Je trouvais tout à chier. Les jeunes artistes : nuls, hermétiques, enfermés dans des circuits merdiques et clos, à réclamer des subventions pour produire des œuvres fonctionnant essentiellement comme supports d’un discours, le tout (œuvre + discours) calibré pour les amis de leurs parents.

Je n’aimais pas les graphistes, non plus, et les designers encore moins. Soit complexés par l’absence de légitimité universitaire de leur discipline, soit, plus agaçant encore, absolument sans complexe et produisant à la chaîne des discours mal maîtrisés et creux.

Les gauchistes ? Peuh ! Ridicules, eux aussi. Des enculeurs de mouches, des pissefroids inefficaces, tous autant qu’ils étaient.

Les journalistes ? Des laquais incultes.

Les universitaires ? Des carriéristes myopes.

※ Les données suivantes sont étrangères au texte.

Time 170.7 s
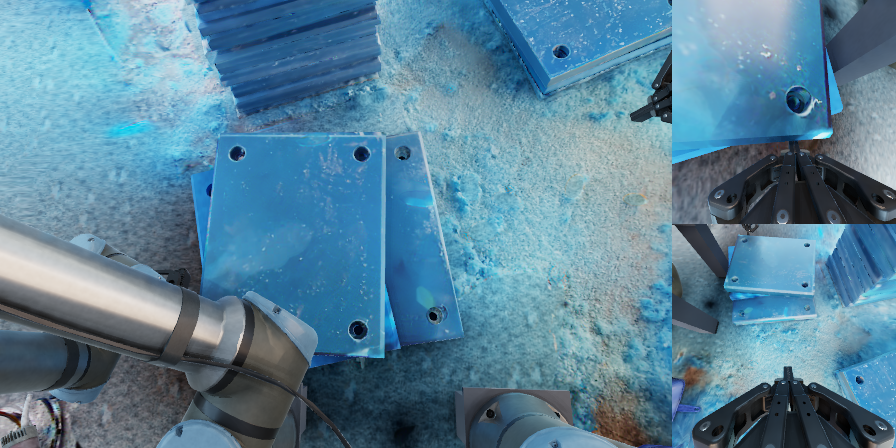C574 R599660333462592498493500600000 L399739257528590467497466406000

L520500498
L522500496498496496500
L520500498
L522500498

Les gens ? Bah. Qu’ils crèvent.

Voilà à peu près comment je me suis retrouvé là. Passé partout, resté nulle part, préférant toujours abandonner en cours de route qu’aller au bout et me trouver soudain face à mes compromissions ou, pire, à un résultat pas à la hauteur de mes espérances. Toujours en quête du prochain projet, de la prochaine idée, de la révélation. Jusqu’à ce que je finisse par comprendre qu’elle ne viendrait jamais parce qu’il n’y avait rien. Pas de maître, pas de grand mystère, rien qui mérite objectivement que je m’y consacre.

Malheureusement, personne n’allait pouvoir choisir pour moi.

Quand mes parents sont morts, j’ai finalement fait assez peu d’achats inconsidérés avec leur héritage : un lecteur MiniDisc collector, une veste de vélo épouvantablement chère, quelques boîtes de Lego. Quand je vous dis que je manque cruellement de fantaisie.

— Ah oui, si, quand même : j’ai acheté un atelier de sérigraphie sur le bon coin.

La sérigraphie ça m’a toujours fasciné. Je pense que c’est l’encre.

— ça et le fait que j’ai passé mon enfance trimballé par ma mère entre la Fanzinothèque du Confort Moderne et Scoop en Stock, un festival de presse alternative qui se tenait dans ma ville – imaginez un gamin rondouillard en polo Lacoste lâché entre les punks et les photocopieurs, au beau milieu de dizaines de stands où tout le monde est bourré à la bière blonde de luxe et met tout ce qui lui reste de lucidité à imprimer des journaux méchants et des affiches obscènes, tout en écoutant Pigalle et les Thugs à fond les ballons, ça vous donnera une idée. Je peux me raconter beaucoup d’histoires mais la vérité c’est que je n’ai jamais rien voulu d’autre que de pouvoir un jour en faire autant.

Dix ans après, avec les copains, on avait fait Kactus. C’était bien. Nos bouclages étaient des bacchanales, nos articles dénonçaient grave, notre humour était violent et sale. C’était bien.

Aujourd’hui je peux regretter les blagues misogynes et la myopie dont j’ai souvent fait preuve, je peux trouver cent raisons au fait que ça se soit délité au bout de cinq ans, je peux chercher où j’ai merdé, mais c’est idiot : c’était bien, et je n’ai rien fait d’aussi bien depuis.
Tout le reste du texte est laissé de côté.